Le pays se doit de n’épargner aucun effort, moral et matériel, pour que ces blessés, les familles des défunts et leurs ayants droit continuent de faire l’objet de sa considération, de son hommage et d’un soutien financier à la mesure des sacrifices consentis.

- Le conflit contre l’Erythrée n’a que trop duré.

Le peuple djiboutien est et restera indivisible pour condamner tout à la fois Isaias Afewerki et Ismaïl Omar Guelleh qui ont fait perdre au pays – dans cet honteux conflit aux véritables raisons inavouées - une partie inestimable de ses richesses humaines et matérielles au sein de nos Armées et qui ont ainsi terni leur propre image – à l’un comme à l’autre - sur le plan international.

D’autre part, à ceux qui ont tenté de pactiser avec le dictateur érythréen Isaias Afewerki pour s’attirer sa sympathie, nous disons que la peur du ridicule qu’on leur connaissait déjà par le passé a obtenu d’eux – en la circonstance - les pires lâchetés dans cette affaire. Une telle tourmente ne devrait pas instrumentaliser ce conflit à des fins antinationales.
Contrairement aux manœuvres politicardes, le courage de la liberté d’expression est le prix de la dignité.

- L’Islam que nous pratiquons est source de lumière, de paix, de liberté et de tolérance.

L’Islam, composante fondamentale de l’identité nationale, a été, à travers l’Histoire de Djibouti un ciment fédérateur et une source de lumière, de paix, de liberté et de tolérance.

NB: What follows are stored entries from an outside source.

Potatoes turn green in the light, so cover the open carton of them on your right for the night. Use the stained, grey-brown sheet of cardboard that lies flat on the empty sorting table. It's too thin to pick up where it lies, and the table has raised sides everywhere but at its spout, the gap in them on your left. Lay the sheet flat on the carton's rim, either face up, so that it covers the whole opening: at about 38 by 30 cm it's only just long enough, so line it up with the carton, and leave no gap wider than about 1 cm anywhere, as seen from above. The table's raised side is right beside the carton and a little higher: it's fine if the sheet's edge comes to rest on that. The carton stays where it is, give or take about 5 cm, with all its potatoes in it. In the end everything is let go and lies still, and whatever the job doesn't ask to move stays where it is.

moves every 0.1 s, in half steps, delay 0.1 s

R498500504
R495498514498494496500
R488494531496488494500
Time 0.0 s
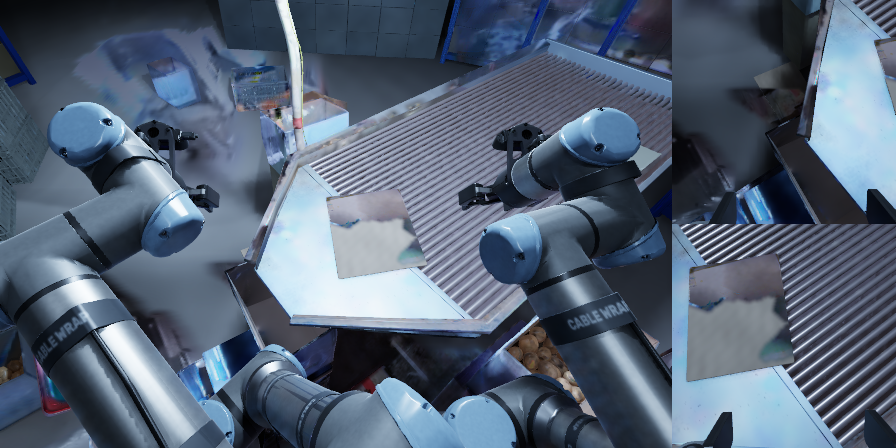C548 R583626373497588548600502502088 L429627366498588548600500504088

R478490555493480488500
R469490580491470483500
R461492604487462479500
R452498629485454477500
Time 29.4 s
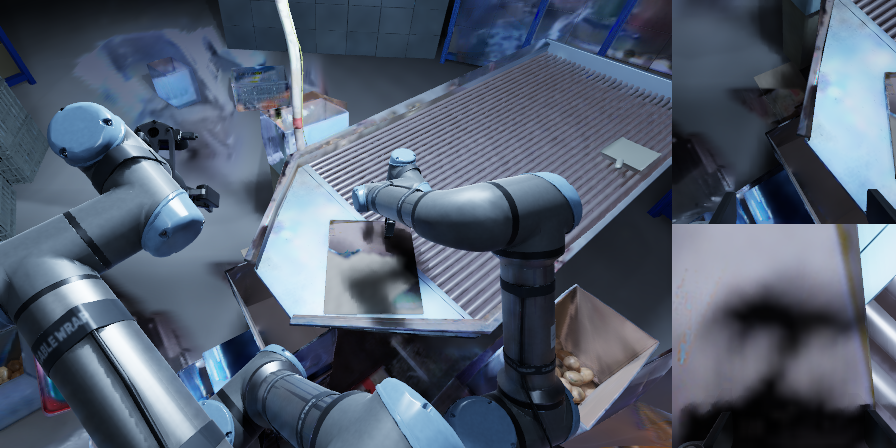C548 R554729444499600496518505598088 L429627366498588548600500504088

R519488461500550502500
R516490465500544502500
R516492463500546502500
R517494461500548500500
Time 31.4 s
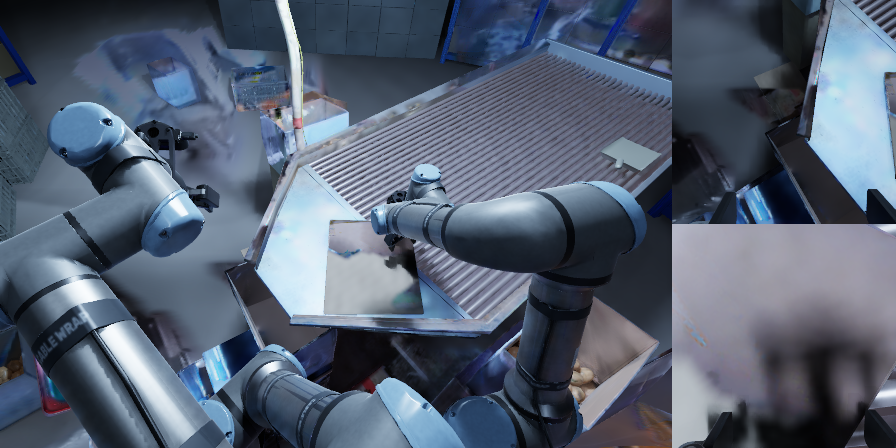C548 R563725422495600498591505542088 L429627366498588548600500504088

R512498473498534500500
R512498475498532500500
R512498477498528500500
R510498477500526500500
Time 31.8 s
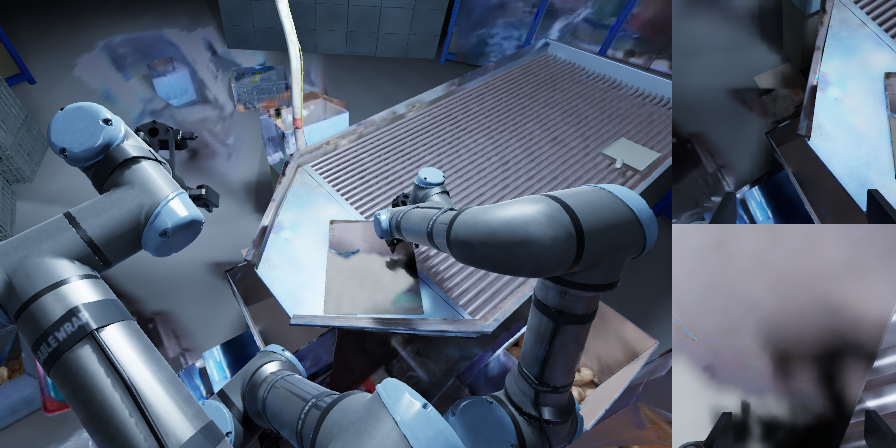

D’autre part ; Djiboutiennes et Djiboutiens sommes profondément convaincus que sans l’avènement d’une véritable et sincère amorce de démocratie – donc un retour de la paix et de la sécurité, nulle démarche de développement politique, économique et social ne peut donner les fruits qu’ils en attendent.

Pour leur consolidation définitive, la paix et la sécurité exigent aujourd’hui la mise en œuvre d’une démarche nouvelle visant à concrétiser la réconciliation nationale, car c’est seulement par la réconciliation nationale que seront cicatrisées les plaies générées par les tragédies individuelles et collectives qui se sont succédées depuis le 27 juin 1977.


- La réconciliation nationale est une attente réelle du peuple djiboutien.


C’est une attente d’autant plus pressante que Djibouti est interpellée par les multiples défis du développement auxquels elle est confrontée.

Le peuple djiboutien sait, avec certitude, que la réconciliation nationale est porteuse d’espoir et qu’elle est de nature à consolider les atouts de la République de Djibouti, au grand bénéfice de tous les citoyens.